Member of the Indiana House of Representatives from the 37th district
- In office November 8, 1972 – November 3, 1976

Magistrate Judge of the United States District Court for the Southern District of Indiana
- In office 1978–1985

Personal details
- Born: Samuel Lee Reed July 29, 1934 Selma, Indiana, U.S.
- Died: July 20, 2025 (aged 90) Seabrook Island, South Carolina, U.S.
- Party: Republican
- Spouse: Joan Guinn
- Alma mater: Indiana University
- Occupation: Judge

= Samuel L. Reed =

American judge and politician (1934–2025)

Samuel Lee Reed (July 29, 1934 – July 20, 2025) was an American judge and politician. A member of the Republican Party, he served in the Indiana House of Representatives from 1972 to 1976 and as magistrate judge of the United States District Court for the Southern District of Indiana from 1978 to 1985.

== Early life and career ==
Reed was born in Selma, Indiana, the son of Merritt Reed and Jane Williams. He attended Selma High School, graduating in 1952. After graduating, he attended Indiana University, earning his BS degree in 1956 and his JD degree in 1959, which after earning his degrees, he worked as an attorney in Indiana.

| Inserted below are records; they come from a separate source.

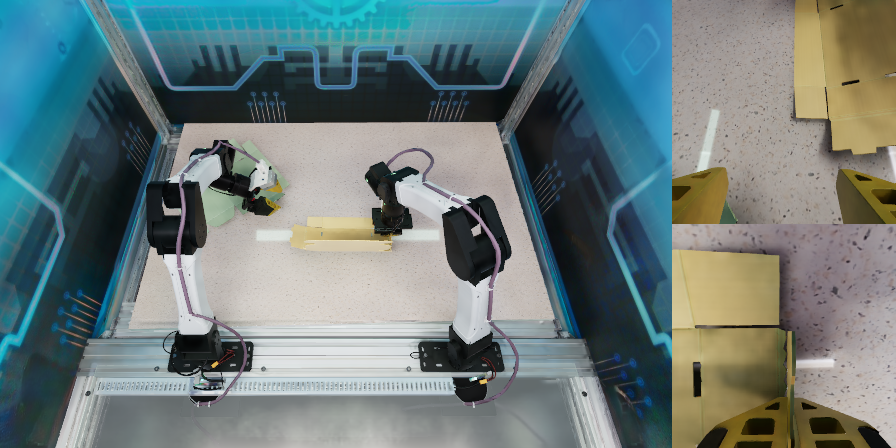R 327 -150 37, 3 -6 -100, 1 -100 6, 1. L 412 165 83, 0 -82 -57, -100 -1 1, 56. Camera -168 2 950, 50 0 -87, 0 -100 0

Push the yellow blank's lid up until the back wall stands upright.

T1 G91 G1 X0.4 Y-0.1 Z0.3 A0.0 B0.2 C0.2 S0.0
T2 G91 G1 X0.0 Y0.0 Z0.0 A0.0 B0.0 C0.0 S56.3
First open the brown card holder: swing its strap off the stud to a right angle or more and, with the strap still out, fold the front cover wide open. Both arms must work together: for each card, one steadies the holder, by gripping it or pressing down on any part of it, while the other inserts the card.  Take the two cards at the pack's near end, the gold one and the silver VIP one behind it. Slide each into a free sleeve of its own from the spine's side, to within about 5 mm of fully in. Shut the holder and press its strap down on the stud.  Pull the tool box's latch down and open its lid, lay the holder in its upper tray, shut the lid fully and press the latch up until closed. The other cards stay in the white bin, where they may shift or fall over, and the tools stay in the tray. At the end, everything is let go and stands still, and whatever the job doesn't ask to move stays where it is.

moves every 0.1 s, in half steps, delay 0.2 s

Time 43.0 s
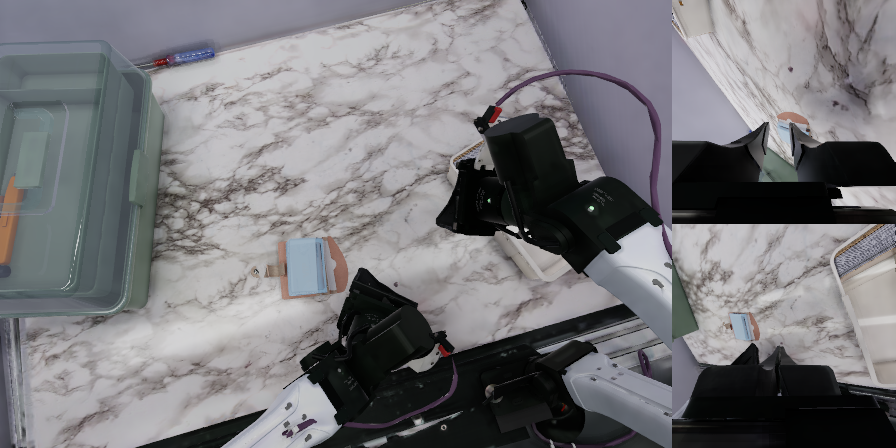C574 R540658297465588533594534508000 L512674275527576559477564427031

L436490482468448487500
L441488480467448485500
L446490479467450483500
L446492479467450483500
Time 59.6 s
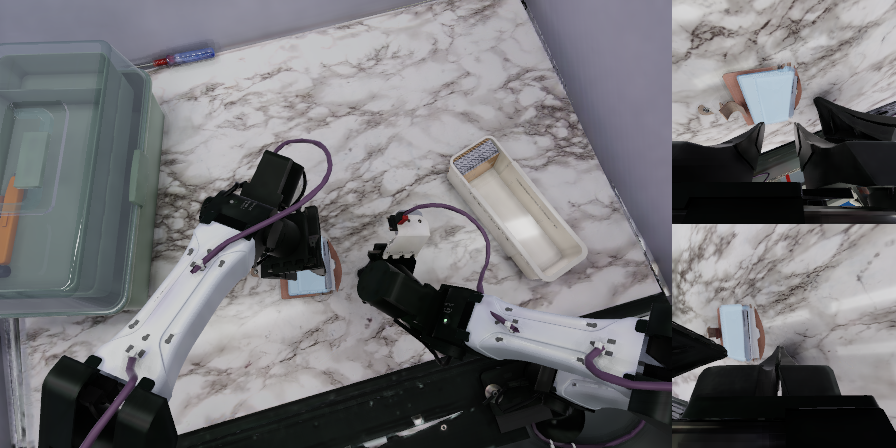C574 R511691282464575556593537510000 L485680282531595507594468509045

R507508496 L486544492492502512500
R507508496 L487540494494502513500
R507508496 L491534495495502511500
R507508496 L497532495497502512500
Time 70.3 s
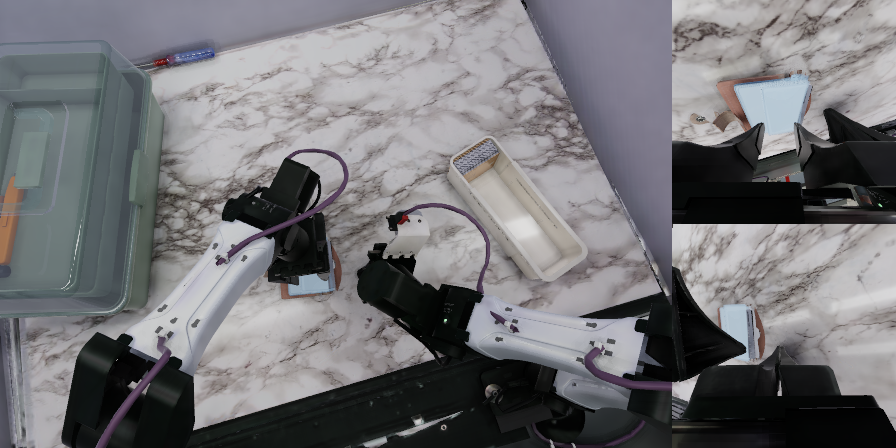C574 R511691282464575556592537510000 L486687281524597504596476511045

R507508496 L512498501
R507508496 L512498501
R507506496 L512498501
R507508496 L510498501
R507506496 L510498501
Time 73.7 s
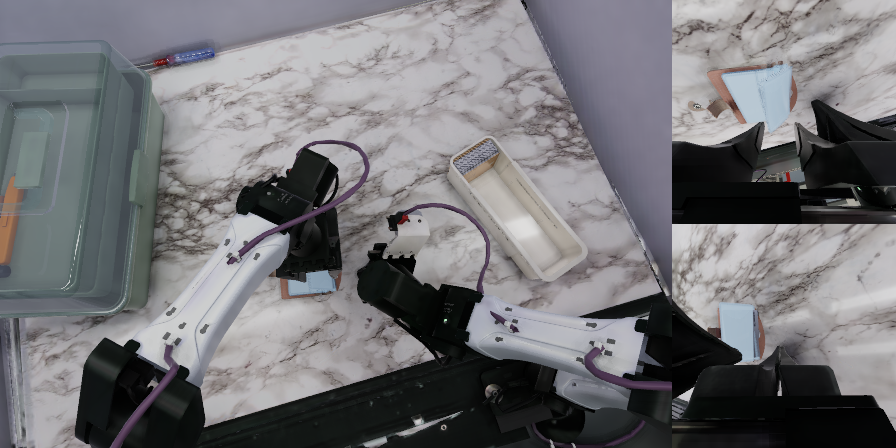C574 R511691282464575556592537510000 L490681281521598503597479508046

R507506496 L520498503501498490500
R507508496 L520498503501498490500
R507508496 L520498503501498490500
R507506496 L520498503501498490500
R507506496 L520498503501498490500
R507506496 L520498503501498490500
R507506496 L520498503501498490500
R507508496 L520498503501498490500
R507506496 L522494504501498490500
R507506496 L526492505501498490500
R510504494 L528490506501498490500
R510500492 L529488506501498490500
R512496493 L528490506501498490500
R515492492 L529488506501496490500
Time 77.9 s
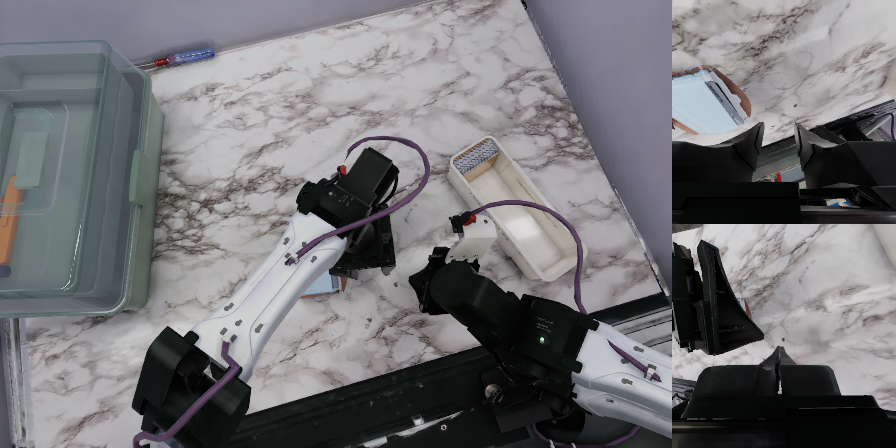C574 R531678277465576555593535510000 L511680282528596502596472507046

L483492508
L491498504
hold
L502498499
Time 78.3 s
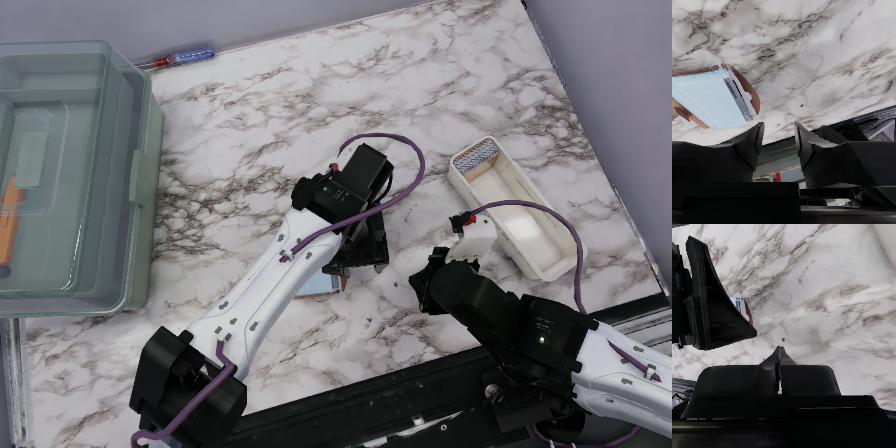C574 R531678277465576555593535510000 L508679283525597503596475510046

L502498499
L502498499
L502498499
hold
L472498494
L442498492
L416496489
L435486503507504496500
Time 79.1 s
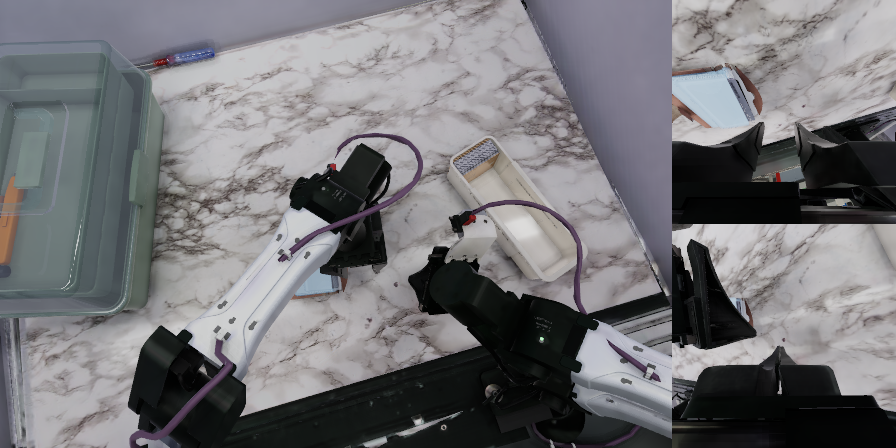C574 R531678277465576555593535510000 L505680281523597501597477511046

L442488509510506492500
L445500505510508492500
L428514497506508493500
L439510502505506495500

Reed served in the Indiana House of Representatives from 1972 to 1976. After his service in the House, he served as magistrate judge of the United States District Court for the Southern District of Indiana from 1978 to 1985.

== Personal life and death ==
Reed was married to Joan Guinn. Their marriage lasted until Reed's death in 2025.

Reed died in Seabrook Island, South Carolina on July 20, 2025, at the age of 90.